We went to the doctor for a checkup later and what used to be soaked in tears–listening to chest and peering inside ears and mouth–now, he laughed through it. I cried at the same but different boy. And when I took him to get a haircut, this time without his tears too, she asked me if it was okay that she had cut it short in the back. “Did you want that scar showing?” she said. I smiled and thought of the therapist who, that morning, had admitted that when she started with him a year ago she’d thought he would never talk. “Yeah, I want it showing,” I answered her. “It’s perfect.”
2 comments on “In the Same Different Place”

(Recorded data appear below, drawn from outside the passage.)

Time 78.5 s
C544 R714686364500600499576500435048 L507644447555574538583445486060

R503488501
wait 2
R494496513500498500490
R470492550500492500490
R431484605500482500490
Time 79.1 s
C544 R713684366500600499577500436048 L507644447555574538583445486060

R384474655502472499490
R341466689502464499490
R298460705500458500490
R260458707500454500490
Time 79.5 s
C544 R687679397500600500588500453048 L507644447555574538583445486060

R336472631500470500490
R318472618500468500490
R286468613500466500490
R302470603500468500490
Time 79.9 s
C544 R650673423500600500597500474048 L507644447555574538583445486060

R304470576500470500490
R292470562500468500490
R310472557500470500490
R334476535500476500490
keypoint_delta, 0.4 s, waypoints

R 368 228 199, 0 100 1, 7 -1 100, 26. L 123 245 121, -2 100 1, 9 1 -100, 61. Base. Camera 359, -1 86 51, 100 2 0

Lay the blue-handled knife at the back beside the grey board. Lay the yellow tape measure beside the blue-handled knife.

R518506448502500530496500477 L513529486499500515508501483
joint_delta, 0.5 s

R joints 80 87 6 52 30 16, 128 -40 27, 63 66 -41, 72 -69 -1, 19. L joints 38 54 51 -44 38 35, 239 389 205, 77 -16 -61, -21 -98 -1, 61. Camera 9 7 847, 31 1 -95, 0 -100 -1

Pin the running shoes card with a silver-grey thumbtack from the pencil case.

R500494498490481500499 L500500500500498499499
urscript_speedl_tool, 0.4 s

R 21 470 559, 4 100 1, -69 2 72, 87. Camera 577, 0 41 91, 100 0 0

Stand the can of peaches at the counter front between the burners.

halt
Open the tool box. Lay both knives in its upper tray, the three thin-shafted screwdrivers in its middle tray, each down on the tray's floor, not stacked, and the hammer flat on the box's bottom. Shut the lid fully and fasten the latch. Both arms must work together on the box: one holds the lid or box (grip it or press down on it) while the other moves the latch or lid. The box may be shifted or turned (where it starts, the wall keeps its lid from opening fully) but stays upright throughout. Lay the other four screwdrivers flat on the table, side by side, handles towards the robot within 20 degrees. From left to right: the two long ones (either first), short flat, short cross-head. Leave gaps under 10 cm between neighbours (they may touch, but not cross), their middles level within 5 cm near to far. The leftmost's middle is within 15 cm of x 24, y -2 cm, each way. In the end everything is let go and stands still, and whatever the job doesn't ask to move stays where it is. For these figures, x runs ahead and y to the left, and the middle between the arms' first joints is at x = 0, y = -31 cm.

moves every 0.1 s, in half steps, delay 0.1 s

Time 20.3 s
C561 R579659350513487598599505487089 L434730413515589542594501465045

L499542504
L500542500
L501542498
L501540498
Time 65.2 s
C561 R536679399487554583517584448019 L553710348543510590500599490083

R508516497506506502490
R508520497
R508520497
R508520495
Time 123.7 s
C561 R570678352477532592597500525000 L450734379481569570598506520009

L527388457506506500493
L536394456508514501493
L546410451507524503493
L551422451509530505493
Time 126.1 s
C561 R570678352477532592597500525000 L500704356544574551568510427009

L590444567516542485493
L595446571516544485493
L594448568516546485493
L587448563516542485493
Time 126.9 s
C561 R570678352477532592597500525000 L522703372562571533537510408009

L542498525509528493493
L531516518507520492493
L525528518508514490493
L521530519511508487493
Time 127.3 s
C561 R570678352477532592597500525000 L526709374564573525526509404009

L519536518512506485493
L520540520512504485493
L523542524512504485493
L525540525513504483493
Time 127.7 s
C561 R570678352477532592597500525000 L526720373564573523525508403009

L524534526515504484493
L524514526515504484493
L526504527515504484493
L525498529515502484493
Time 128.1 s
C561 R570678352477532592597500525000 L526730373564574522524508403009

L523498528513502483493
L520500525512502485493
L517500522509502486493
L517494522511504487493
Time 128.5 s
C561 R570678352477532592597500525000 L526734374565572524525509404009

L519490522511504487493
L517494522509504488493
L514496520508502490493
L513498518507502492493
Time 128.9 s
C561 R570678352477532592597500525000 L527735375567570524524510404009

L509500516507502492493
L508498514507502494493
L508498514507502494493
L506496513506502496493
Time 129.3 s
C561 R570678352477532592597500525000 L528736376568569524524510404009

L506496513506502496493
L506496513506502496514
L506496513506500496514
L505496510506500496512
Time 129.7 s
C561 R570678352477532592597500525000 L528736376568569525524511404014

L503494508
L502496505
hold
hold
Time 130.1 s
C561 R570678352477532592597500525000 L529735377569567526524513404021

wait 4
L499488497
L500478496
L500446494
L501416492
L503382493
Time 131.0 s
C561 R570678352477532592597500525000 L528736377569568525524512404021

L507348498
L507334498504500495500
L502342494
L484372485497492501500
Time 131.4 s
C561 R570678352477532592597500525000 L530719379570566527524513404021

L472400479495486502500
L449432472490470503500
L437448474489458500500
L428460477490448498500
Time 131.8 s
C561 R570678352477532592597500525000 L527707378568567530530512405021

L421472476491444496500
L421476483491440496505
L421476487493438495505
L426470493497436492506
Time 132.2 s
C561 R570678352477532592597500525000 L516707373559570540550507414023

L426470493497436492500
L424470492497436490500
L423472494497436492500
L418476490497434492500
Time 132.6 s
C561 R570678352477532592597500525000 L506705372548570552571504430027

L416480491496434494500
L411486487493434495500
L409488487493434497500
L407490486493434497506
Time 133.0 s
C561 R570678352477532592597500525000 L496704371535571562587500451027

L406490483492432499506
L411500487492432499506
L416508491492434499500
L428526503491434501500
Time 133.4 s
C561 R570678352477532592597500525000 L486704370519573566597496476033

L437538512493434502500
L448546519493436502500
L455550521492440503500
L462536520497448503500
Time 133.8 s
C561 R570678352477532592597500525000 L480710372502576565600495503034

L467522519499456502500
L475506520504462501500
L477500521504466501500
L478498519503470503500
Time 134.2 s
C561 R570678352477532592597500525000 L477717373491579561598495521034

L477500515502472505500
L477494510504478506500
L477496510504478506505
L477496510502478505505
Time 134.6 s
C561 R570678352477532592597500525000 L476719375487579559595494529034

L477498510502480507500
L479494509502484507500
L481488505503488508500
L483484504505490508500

First of all, it was a pleasure to watch the video of you giving your talk at the Mockingbird conference. You did a good job. For me, one of the things I like best about reading your blog, Stephanie, is the fact that you often ARE very perceptive about where the grace shows up. Your story of going to the creek with your son just choked me up. So wonderful to hear about his progress, and what God is doing in you in the midst of it all.
Interestingly, as I read this sentence from the latest entry: “That it’s making us who we’re supposed to be, knitting us together eternally, and creating a masterpiece,” what came to mind as I read just the first phrase (before I read the entire sentence) was the quote where someone asked Michelangelo how he knew when he was finished with the statue of David and his reply was that he chipped away all that wasn’t David. And then you ended with “creating a masterpiece.” God is chipping away as well.
I’m with you—although beautiful to look at, I am not a big fan of being in the Pacific Northwest and shivering at the beach in June. Give me South Florida beaches anytime.
God bless you and your family.
Thank you so much! And I have always loved that Michelangelo quote.